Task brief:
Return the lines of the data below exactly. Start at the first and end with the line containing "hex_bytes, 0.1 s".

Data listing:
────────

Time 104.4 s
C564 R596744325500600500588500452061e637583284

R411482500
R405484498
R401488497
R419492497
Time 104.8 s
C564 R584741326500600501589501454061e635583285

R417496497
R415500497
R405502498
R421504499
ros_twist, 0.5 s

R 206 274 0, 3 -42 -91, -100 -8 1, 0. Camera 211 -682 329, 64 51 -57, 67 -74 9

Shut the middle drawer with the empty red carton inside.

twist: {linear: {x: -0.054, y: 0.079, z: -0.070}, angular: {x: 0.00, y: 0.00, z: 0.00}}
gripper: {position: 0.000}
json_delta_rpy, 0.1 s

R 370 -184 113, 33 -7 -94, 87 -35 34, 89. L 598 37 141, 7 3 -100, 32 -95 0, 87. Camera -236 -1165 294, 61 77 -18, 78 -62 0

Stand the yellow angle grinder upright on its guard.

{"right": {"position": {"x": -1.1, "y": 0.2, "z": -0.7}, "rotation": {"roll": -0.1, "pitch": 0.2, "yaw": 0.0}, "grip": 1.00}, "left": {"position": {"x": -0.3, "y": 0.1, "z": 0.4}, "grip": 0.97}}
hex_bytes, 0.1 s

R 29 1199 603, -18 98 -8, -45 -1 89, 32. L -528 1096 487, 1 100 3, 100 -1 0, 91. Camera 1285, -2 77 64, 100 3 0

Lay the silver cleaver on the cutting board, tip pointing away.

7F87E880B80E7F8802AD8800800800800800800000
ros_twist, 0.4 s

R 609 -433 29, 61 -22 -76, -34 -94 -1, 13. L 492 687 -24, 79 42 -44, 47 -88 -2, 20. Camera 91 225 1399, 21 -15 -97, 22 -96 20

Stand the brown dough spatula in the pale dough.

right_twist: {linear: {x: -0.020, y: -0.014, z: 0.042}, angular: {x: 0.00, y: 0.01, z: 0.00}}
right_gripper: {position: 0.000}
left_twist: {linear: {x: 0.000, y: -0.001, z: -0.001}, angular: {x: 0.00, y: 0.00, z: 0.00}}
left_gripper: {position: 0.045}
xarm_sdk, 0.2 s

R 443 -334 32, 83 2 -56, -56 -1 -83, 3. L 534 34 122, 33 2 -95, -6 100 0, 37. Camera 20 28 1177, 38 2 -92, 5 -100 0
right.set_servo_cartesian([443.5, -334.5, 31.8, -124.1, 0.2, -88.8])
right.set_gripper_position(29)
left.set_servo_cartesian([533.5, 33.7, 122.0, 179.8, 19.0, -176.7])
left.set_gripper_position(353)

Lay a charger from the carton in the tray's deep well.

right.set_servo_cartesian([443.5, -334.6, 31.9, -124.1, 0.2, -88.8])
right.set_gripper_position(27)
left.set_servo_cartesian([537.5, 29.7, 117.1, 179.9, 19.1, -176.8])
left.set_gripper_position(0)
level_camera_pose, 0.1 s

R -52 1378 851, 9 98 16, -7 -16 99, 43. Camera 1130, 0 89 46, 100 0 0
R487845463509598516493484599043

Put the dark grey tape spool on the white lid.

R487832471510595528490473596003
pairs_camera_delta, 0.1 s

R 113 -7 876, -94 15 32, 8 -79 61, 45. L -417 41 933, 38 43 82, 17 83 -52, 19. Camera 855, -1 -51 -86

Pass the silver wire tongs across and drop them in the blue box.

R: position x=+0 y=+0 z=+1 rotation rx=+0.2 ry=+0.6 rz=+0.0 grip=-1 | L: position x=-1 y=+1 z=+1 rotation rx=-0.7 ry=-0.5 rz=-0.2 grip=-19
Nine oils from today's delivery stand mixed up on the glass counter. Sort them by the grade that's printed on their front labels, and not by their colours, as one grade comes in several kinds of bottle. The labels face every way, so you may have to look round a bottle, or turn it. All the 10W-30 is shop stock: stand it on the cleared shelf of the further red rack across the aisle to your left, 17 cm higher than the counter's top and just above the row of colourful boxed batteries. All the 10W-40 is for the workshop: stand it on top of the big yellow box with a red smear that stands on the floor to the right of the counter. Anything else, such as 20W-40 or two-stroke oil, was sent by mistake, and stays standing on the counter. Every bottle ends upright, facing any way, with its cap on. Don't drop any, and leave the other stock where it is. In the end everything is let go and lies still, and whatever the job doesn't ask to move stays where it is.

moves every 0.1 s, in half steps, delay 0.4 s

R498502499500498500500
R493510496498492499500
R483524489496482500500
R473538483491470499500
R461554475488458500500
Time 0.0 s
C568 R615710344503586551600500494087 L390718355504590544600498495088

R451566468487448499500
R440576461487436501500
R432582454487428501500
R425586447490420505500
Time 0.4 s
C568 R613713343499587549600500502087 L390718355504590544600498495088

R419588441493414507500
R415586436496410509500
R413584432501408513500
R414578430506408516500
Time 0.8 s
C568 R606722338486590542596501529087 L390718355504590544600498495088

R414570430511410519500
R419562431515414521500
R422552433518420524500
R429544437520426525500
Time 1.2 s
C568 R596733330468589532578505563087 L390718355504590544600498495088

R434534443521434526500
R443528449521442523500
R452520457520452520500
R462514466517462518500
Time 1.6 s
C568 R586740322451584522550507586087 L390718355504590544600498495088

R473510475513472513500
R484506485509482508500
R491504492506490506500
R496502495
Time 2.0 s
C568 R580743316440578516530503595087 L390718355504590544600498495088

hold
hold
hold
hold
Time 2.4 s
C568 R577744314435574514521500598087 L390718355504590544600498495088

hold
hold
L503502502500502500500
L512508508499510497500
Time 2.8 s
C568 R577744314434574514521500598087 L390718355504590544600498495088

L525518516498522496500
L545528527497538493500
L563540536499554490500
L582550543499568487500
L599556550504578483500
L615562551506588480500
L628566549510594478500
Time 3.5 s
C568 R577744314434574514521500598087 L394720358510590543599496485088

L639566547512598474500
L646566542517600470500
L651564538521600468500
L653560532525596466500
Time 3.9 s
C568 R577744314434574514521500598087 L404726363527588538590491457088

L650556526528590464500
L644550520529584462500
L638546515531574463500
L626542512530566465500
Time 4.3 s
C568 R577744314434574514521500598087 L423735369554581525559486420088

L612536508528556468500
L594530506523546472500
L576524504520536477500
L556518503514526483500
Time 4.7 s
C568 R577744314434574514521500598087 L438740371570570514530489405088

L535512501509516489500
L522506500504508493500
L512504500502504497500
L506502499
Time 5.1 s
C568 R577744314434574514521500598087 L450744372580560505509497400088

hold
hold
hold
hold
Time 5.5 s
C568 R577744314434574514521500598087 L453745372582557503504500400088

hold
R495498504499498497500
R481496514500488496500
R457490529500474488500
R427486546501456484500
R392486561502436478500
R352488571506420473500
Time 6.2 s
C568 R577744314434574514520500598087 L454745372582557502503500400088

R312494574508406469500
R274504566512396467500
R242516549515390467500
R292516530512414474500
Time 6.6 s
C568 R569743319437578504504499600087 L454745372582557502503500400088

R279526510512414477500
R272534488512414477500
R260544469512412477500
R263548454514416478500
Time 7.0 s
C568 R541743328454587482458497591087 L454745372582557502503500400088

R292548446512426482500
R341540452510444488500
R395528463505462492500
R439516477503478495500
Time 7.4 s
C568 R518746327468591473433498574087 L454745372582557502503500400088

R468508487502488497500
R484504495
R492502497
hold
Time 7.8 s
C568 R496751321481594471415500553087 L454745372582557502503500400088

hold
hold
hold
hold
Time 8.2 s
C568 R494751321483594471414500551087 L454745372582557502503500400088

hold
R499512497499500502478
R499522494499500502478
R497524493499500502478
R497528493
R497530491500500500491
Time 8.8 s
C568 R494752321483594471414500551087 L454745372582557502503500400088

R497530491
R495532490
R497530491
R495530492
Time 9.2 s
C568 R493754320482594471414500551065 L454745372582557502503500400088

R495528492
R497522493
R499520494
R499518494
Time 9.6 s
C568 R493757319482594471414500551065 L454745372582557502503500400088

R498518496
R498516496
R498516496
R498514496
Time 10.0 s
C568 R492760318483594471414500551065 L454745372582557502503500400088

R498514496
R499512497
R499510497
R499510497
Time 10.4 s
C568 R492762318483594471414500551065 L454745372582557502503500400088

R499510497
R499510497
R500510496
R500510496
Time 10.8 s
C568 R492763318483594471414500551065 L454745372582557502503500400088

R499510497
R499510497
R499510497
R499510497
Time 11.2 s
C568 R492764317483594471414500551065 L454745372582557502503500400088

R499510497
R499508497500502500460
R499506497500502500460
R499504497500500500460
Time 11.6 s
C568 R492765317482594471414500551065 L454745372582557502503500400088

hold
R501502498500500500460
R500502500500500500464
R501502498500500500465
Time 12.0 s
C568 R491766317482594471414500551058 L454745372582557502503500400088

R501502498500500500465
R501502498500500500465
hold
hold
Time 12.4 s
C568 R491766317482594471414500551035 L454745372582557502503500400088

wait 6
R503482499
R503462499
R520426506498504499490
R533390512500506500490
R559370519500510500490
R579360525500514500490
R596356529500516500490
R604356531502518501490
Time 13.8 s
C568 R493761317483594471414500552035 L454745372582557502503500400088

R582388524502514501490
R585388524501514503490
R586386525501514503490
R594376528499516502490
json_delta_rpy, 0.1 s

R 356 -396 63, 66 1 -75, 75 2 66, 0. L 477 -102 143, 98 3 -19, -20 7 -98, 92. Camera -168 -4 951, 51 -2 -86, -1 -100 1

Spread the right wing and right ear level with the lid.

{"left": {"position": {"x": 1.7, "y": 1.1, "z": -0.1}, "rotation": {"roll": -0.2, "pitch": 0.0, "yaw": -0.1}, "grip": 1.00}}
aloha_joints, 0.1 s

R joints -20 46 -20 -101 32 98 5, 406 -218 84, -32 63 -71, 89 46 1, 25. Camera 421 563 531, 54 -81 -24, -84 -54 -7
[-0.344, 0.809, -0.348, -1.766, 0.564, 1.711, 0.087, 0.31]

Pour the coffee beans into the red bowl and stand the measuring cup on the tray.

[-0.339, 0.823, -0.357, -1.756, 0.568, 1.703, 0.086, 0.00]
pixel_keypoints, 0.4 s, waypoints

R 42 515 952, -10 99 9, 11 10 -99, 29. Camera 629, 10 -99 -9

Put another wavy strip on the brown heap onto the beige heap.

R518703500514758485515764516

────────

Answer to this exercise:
Time 104.4 s
C564 R596744325500600500588500452061e637583284

R411482500
R405484498
R401488497
R419492497
Time 104.8 s
C564 R584741326500600501589501454061e635583285

R417496497
R415500497
R405502498
R421504499
ros_twist, 0.5 s

R 206 274 0, 3 -42 -91, -100 -8 1, 0. Camera 211 -682 329, 64 51 -57, 67 -74 9

Shut the middle drawer with the empty red carton inside.

twist: {linear: {x: -0.054, y: 0.079, z: -0.070}, angular: {x: 0.00, y: 0.00, z: 0.00}}
gripper: {position: 0.000}
json_delta_rpy, 0.1 s

R 370 -184 113, 33 -7 -94, 87 -35 34, 89. L 598 37 141, 7 3 -100, 32 -95 0, 87. Camera -236 -1165 294, 61 77 -18, 78 -62 0

Stand the yellow angle grinder upright on its guard.

{"right": {"position": {"x": -1.1, "y": 0.2, "z": -0.7}, "rotation": {"roll": -0.1, "pitch": 0.2, "yaw": 0.0}, "grip": 1.00}, "left": {"position": {"x": -0.3, "y": 0.1, "z": 0.4}, "grip": 0.97}}
hex_bytes, 0.1 s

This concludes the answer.